The basic URL color attack is now fixed, though only as of about 2010. The fixes turn out to be fairly complicated, as described by David Baron in this post describing the fixes deployed in Firefox. The basic defense is to have the browser lie about various CSS selectors that let you query whether links were visited, by acting as if they were limited. However, this isn't enough because there are other CSS mechanisms that would let you (for instance) perturb the layout of the page and thus observe whether it reflowed. The complete fix requires also limiting the style changes that CSS can apply based on whether a link is visited to those which (hopefully) do not leak information. Other browsers have followed suit, in part due to pressure from the US Federal Trade Commission after Jang et al. published their work.
Side Channels #
Arguably this isn't even a side channel attack,
because we're using an official API: the problem is just
an unexpected result of combining two APIs. So, when
we remove those APIs the problem will be solved, right?
Of course not. Even without these APIs, the same data
turns out to be accessible via a number of side channels.
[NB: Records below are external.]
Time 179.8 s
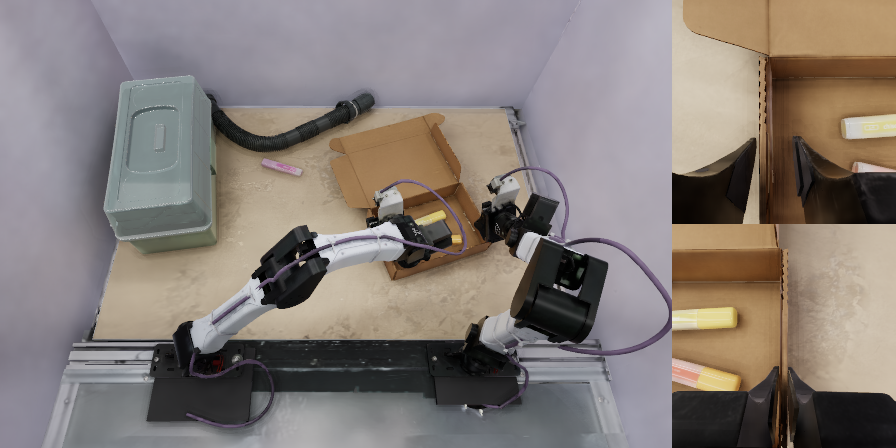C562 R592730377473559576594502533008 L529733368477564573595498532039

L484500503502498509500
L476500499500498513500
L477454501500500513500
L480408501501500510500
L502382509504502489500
Many of these side channels work by observing that if
you change the appearance of a link, this can cause
the page to be repainted, which can be detected by the
attacker's script.
This means that is you have a link which is unvisited
and then change the URL to be one that is visited, it
causes a repaint, allowing you differentiate visited
from unvisited links.
Initially, the repaint was directly measurable in Firefox
with the mozAfterPaint
event, but it was
later
removed
to avoid exactly this kind of link.
However, even without an explicit signal, it's still possible to detect repaints, as described by Paul Stone. Normally repainting is fast, but if you can make the repaint slower, then you can measure it. The trick is to apply some CSS effects to the link (e.g., drop shadows) that take time to compute. These effects aren't conditional on whether the link is visited, so they are allowed, but are slow to compute, thus allowing the attacker to measure the time taken to repaint. You can make things even slower by including multiple copies of the same link, thus making the attack work better even with fast browsers.
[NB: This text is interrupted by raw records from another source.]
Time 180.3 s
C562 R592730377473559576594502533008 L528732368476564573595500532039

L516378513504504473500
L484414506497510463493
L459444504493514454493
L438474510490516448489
The hits just keep coming. In 2019, Smith et al. published three new side channel attacks on browser history via link styling:
- Via the CSS Paint API.
- Via CSS transforms
- Via SVG
For example, the CSS Paint API allows you to register a JavaScript "paintlet" which can draw the background image for a given element, like a link. If you change the foreground element in certain ways—including changing the color—then this requires the paintlet to be re-run. The paintlet runs in a little sandbox that can't talk to the outside world, so you shouldn't be able to directly tell if it ran, but it turns out that you can measure how long it takes to run, using code like the following (adapted from Smith et al.)
const target = document.getElementById("target");
var start = performance.now(); // Get the current time
target.href = "https://example.com/";
var delta = performance.now() - start; // Get the time after the change
if (delta > threshold) {
alert("Victim visited https://example.com/");
}
What makes this work is that when you change the DOM using JavaScript,
those changes happen synchronously: the line of code changing the
href
field blocks until the DOM has changed, and the next
line only executes after the change has happened. In this case,
if the link has been visited, then the repaint has to happen which
takes more time, and so you can measure it using this code.
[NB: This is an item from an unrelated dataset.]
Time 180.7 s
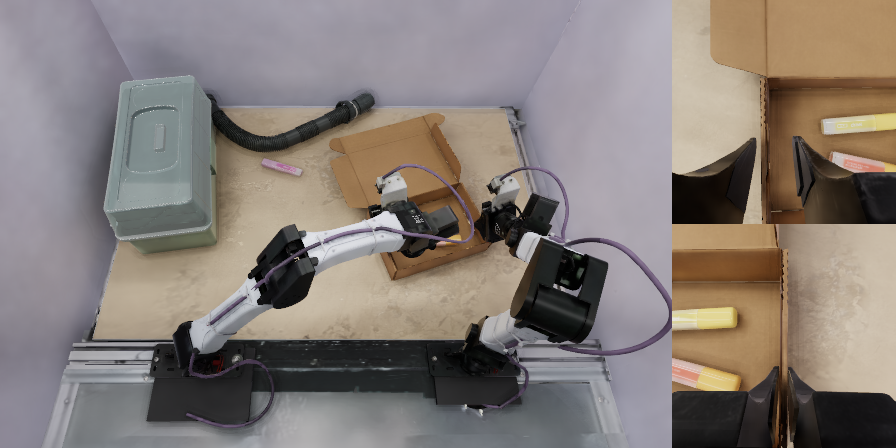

Because browsers are quite fast, it would ordinarily be fairly difficult to measure the time difference, but Smith et al. observe that it's possible to deliberately make the paintlet slow by adding a loop in the paintlet code that takes extra time, which makes the difference easier to measure. This is a fairly simple technique for amplifying the size of a timing signal, and in some cases you need something fancier. For instance, later in this paper, Smith et al. describe a technique (due initially to Stone) in which they rapidly change a link back and forth (as above), thus forcing the browser to do a lot of computation, and measure the frame rate of the browser's renderer. Ordinarily the browser would render about 60 frames per second, but if you give it too much work to do, it will fall behind and this is detectable from JS.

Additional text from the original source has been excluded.